在林觉看来,杜微渐是有见地的,自己那些关于新法条例的看法,杜微渐也是有着同样的观感。而自己是基于历史发生过的经验教训得出的结论,而杜微渐则完全是因为他自己的思索,这一点上林觉便已经自叹不如了。

杜微渐也是个有骨气的人,他可不像林觉看到的很多官员一样只知道媚上逢迎。在原则立场上,他敢跟自己一起站在严正肃和方先生的对立面上,数次抗辩争论,这便是他做事的态度。这是需要有极大的勇气的。

杜微渐也是个有理想的人。这年头,物欲横流,人人贪图享乐安逸之时,像杜微渐这种人很少见。他来条例司是主动前来的,因为他抱着一腔为大周尽忠效力的理想。他是为了助新法变革一臂之力,才放弃了枢密院的官职主动请缨的。他不像其他一些人,来条例司的动机不纯,是为了投机钻营而来。他的目标很单纯,就是希望协助两位大人制定好的新法,为富国强兵的目标作出贡献。

杜微渐也是个果断的人。林觉不认为杜微渐是因为自己而辞官的。即便有这个因素在内,那也只占一小部分。林觉认为,杜微渐之所以毅然辞官,那是他看清楚了,严正肃和方敦孺的变法不是他想要的那种变法。在百般劝说无效,严方两位大人甚至以欺骗手段来隐瞒真实目的之后,杜微渐的理想应该是遭受了极大的打击。他知道这一次的变法跟他想象中的已经差之千里。所以他选择了离开。这个举动倒像是二十年前的方敦孺,当年的方敦孺也是这般的理想主义,而且果决的很。当发现朝廷的作法跟自己理念不合,并且无力改变时现状是,方敦孺的选择也是离开朝廷,回到杭州去创办松山书院。

林觉为杜微渐的离去赶到惋惜,朝廷官员中最缺的便是这种人,而这种人偏偏无法在朝中立足。林觉不知道杜微渐去了何处,否则必是要派人去追回他,跟他好好的谈一谈的,因为林觉绝不是那种一走了之的人,林觉希望他也不是那样的人。记忆中似乎模糊记得杜微渐是京东东路之人,也许他回老家了。林觉决定派人去瞧瞧,倘若能找到杜微渐,林觉打算去信跟他联络交往,延续这段友情。

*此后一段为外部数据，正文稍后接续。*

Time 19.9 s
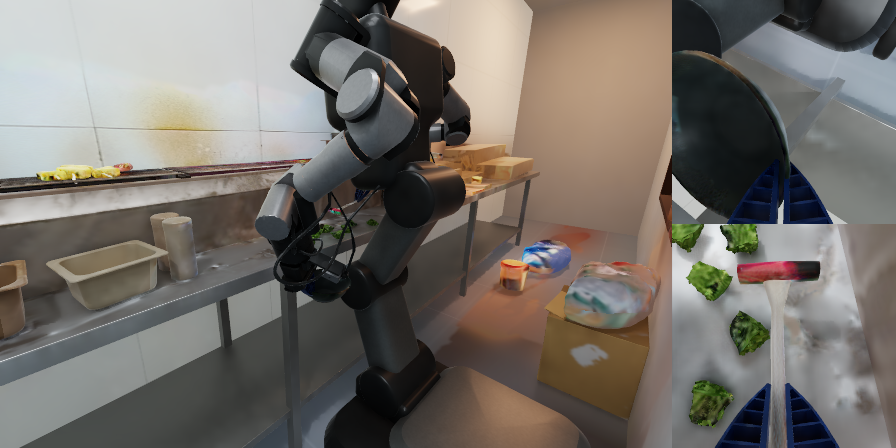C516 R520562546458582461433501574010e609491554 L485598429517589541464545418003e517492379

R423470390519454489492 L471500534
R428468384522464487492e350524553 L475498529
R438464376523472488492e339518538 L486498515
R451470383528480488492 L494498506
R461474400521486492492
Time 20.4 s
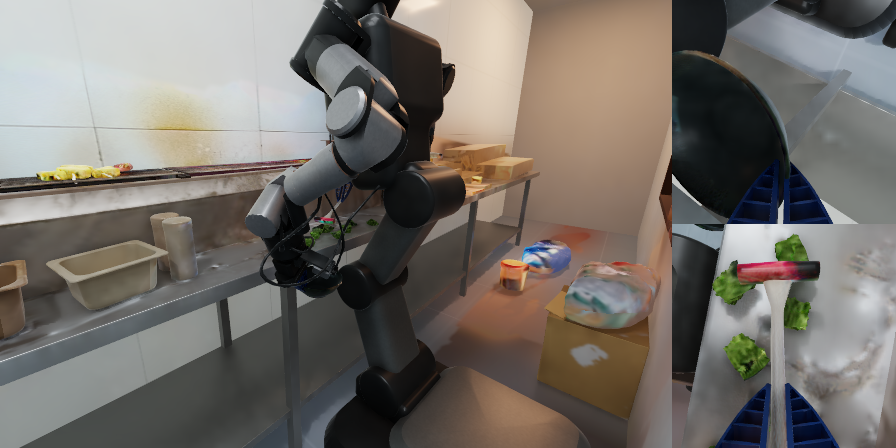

三天后,林觉的身体基本痊愈。而翰林学士院也派人送来了通知,要林觉尽快去崇政殿说书公房去报到。林觉虽然极不情愿回到那个地方去,但却也无从选择。

这封弹劾奏疏列举了严正肃方敦孺十宗大罪。

“……其罪一:严方二人蔑视朝廷法度,自大无礼。严正肃为副相之时,每以好恶判事,不以朝廷法令行事。方敦孺身为御史中丞,审案以风闻为据,律法形同空文……”

“其罪二:严正肃方敦孺前倨后恭,野心勃勃。先皇屡召二人入京为官,均推辞不就。直至圣上委以要职方愿入京为朝廷效力。由此可见,严方二人有专权之心,非为报效朝廷,而为一己私利……”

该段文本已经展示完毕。